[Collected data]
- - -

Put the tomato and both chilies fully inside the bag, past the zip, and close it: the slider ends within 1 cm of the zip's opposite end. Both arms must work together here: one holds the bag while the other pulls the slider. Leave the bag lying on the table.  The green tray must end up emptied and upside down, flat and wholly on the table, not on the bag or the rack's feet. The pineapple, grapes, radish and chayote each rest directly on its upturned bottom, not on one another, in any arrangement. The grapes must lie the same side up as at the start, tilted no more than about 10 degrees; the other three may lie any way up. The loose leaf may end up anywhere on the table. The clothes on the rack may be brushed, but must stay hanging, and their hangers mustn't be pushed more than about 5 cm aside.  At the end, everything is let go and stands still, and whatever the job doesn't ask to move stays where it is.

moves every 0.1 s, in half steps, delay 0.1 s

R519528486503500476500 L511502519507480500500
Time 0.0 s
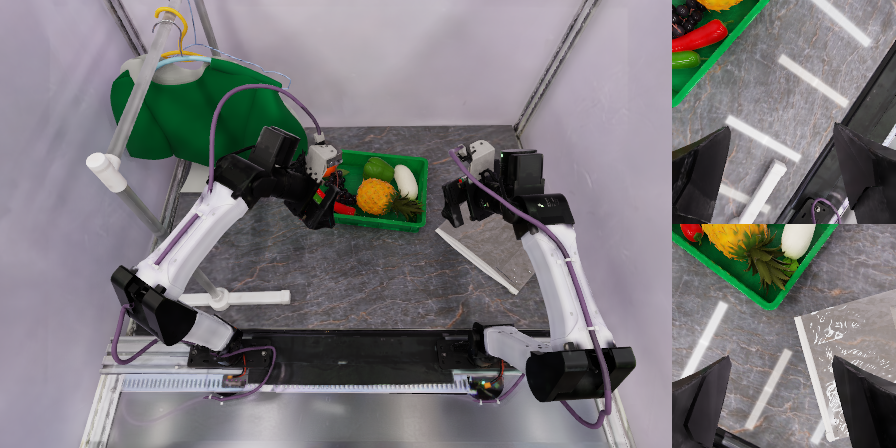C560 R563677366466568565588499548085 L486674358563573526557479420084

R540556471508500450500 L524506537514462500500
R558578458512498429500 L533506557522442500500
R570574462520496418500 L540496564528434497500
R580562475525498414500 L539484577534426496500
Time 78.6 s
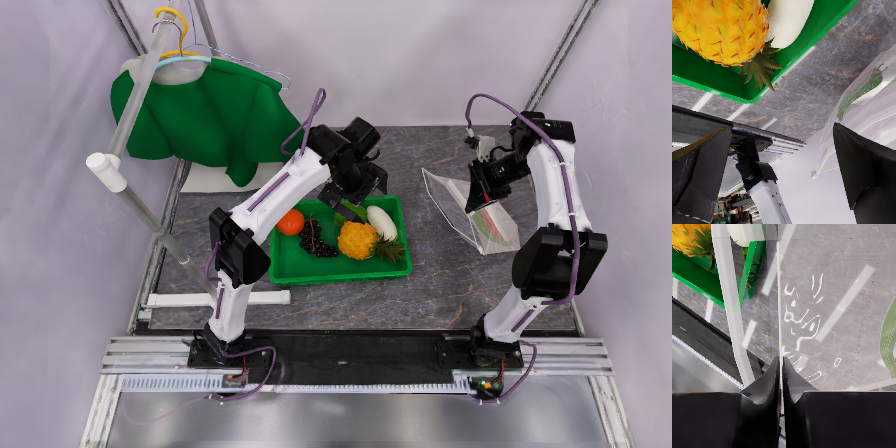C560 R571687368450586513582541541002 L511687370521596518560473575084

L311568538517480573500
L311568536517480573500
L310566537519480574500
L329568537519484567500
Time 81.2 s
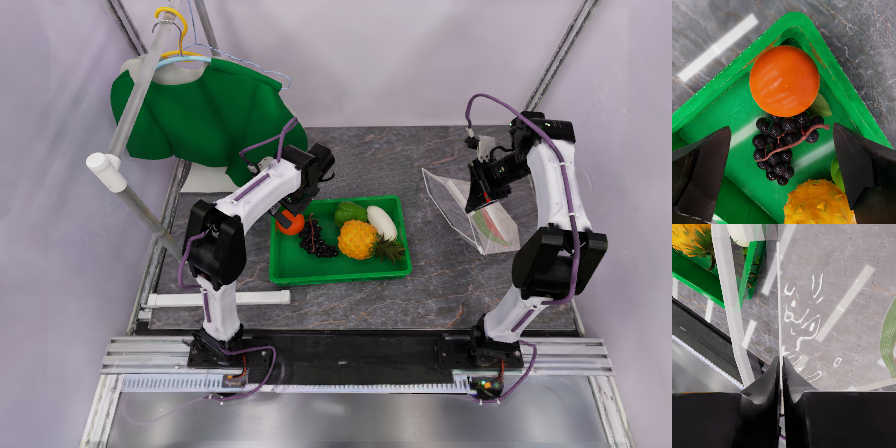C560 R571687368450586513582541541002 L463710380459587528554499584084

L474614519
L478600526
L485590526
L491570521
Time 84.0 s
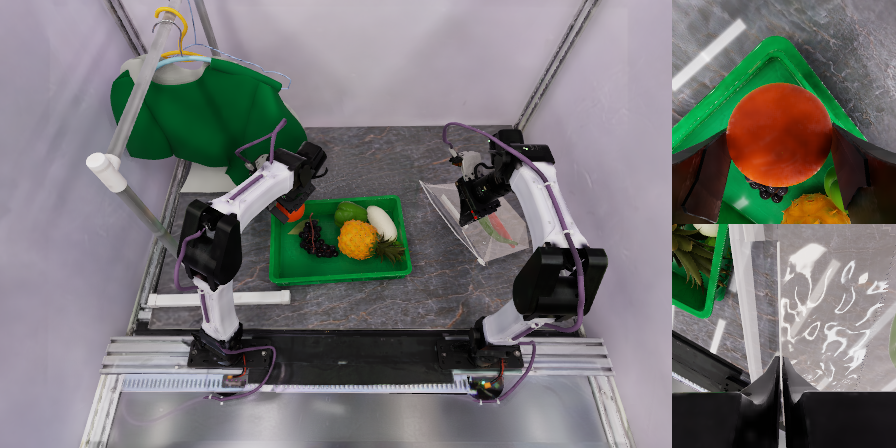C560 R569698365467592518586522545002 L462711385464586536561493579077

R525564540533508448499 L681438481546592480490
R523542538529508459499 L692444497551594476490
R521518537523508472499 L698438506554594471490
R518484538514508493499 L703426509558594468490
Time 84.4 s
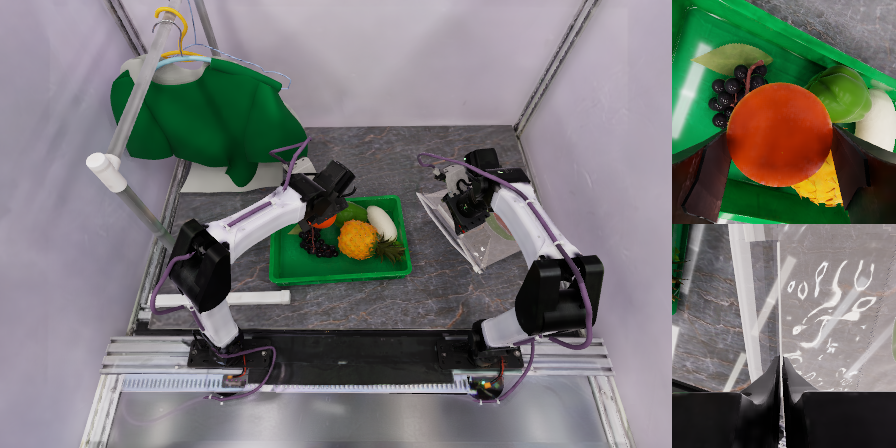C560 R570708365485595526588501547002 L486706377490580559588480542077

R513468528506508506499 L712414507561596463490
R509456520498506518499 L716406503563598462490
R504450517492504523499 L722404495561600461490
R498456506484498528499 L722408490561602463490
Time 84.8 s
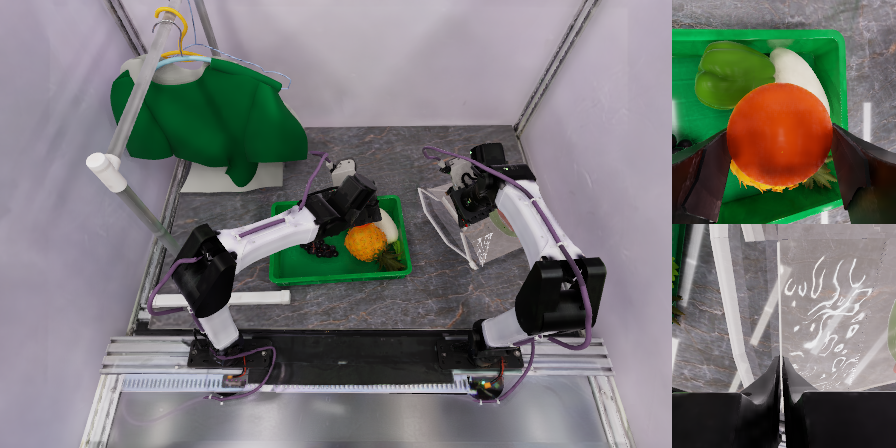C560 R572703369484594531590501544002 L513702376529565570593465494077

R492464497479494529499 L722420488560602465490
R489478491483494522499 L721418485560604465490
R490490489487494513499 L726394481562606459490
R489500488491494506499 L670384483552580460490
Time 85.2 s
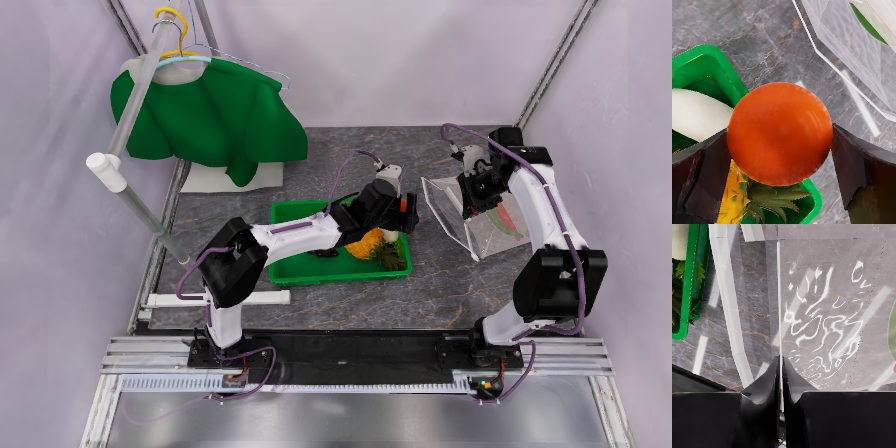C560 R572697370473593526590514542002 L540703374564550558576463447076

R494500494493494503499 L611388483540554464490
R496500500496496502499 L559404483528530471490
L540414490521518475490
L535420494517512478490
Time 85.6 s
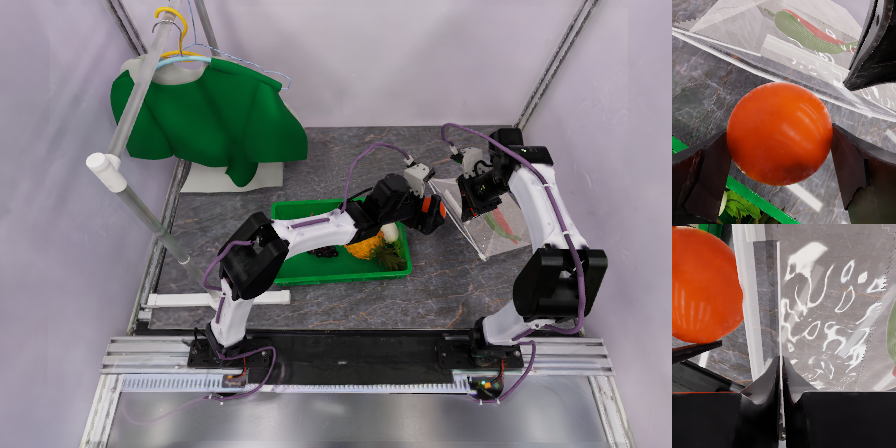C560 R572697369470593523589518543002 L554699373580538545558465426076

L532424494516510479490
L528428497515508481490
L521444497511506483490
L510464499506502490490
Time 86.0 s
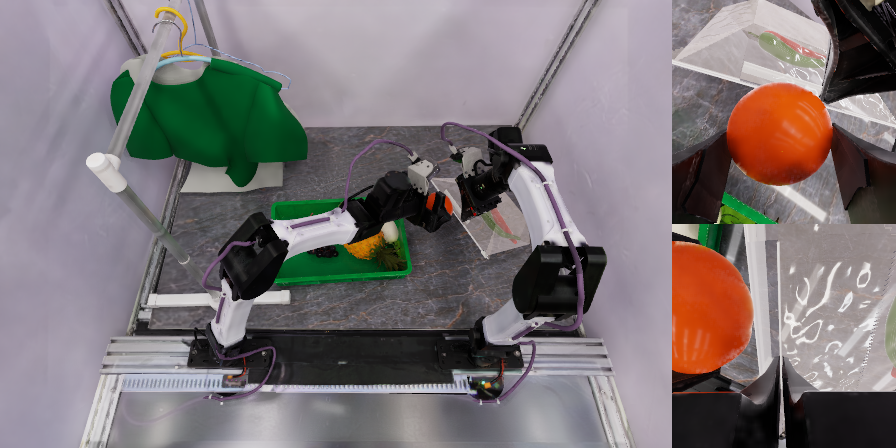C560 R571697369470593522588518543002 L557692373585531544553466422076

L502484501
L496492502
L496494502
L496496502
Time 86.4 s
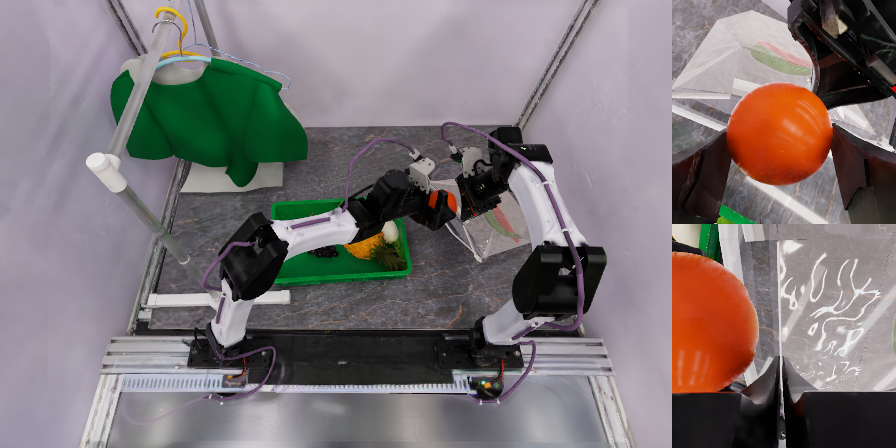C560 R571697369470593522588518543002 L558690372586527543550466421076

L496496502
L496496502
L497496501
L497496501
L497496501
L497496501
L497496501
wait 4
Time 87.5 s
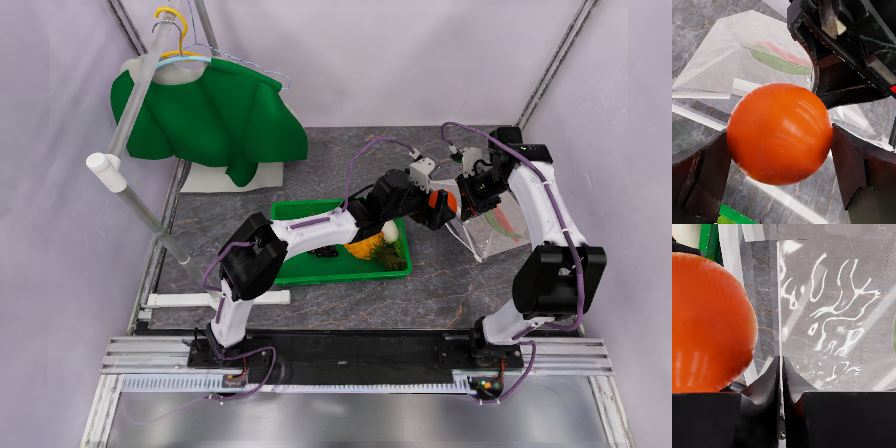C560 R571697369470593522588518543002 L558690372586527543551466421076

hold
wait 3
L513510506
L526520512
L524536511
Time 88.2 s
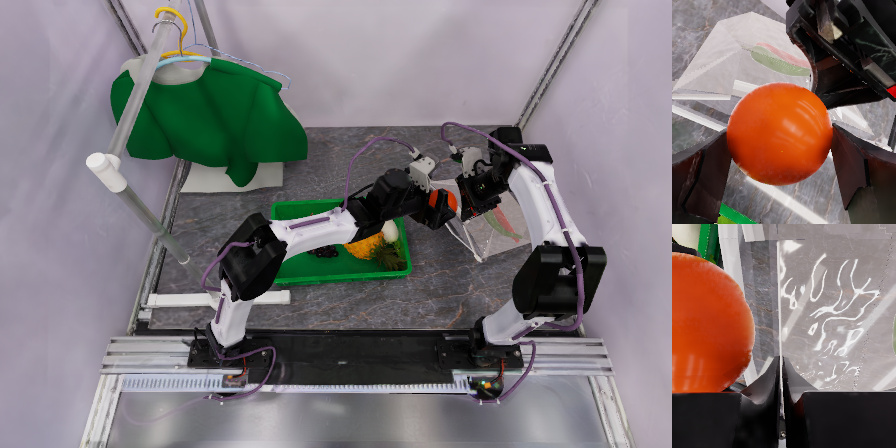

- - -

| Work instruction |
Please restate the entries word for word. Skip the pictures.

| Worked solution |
Put the tomato and both chilies fully inside the bag, past the zip, and close it: the slider ends within 1 cm of the zip's opposite end. Both arms must work together here: one holds the bag while the other pulls the slider. Leave the bag lying on the table.  The green tray must end up emptied and upside down, flat and wholly on the table, not on the bag or the rack's feet. The pineapple, grapes, radish and chayote each rest directly on its upturned bottom, not on one another, in any arrangement. The grapes must lie the same side up as at the start, tilted no more than about 10 degrees; the other three may lie any way up. The loose leaf may end up anywhere on the table. The clothes on the rack may be brushed, but must stay hanging, and their hangers mustn't be pushed more than about 5 cm aside.  At the end, everything is let go and stands still, and whatever the job doesn't ask to move stays where it is.

moves every 0.1 s, in half steps, delay 0.1 s

R519528486503500476500 L511502519507480500500
Time 0.0 s
C560 R563677366466568565588499548085 L486674358563573526557479420084

R540556471508500450500 L524506537514462500500
R558578458512498429500 L533506557522442500500
R570574462520496418500 L540496564528434497500
R580562475525498414500 L539484577534426496500
Time 78.6 s
C560 R571687368450586513582541541002 L511687370521596518560473575084

L311568538517480573500
L311568536517480573500
L310566537519480574500
L329568537519484567500
Time 81.2 s
C560 R571687368450586513582541541002 L463710380459587528554499584084

L474614519
L478600526
L485590526
L491570521
Time 84.0 s
C560 R569698365467592518586522545002 L462711385464586536561493579077

R525564540533508448499 L681438481546592480490
R523542538529508459499 L692444497551594476490
R521518537523508472499 L698438506554594471490
R518484538514508493499 L703426509558594468490
Time 84.4 s
C560 R570708365485595526588501547002 L486706377490580559588480542077

R513468528506508506499 L712414507561596463490
R509456520498506518499 L716406503563598462490
R504450517492504523499 L722404495561600461490
R498456506484498528499 L722408490561602463490
Time 84.8 s
C560 R572703369484594531590501544002 L513702376529565570593465494077

R492464497479494529499 L722420488560602465490
R489478491483494522499 L721418485560604465490
R490490489487494513499 L726394481562606459490
R489500488491494506499 L670384483552580460490
Time 85.2 s
C560 R572697370473593526590514542002 L540703374564550558576463447076

R494500494493494503499 L611388483540554464490
R496500500496496502499 L559404483528530471490
L540414490521518475490
L535420494517512478490
Time 85.6 s
C560 R572697369470593523589518543002 L554699373580538545558465426076

L532424494516510479490
L528428497515508481490
L521444497511506483490
L510464499506502490490
Time 86.0 s
C560 R571697369470593522588518543002 L557692373585531544553466422076

L502484501
L496492502
L496494502
L496496502
Time 86.4 s
C560 R571697369470593522588518543002 L558690372586527543550466421076

L496496502
L496496502
L497496501
L497496501
L497496501
L497496501
L497496501
wait 4
Time 87.5 s
C560 R571697369470593522588518543002 L558690372586527543551466421076

hold
wait 3
L513510506
L526520512
L524536511
Time 88.2 s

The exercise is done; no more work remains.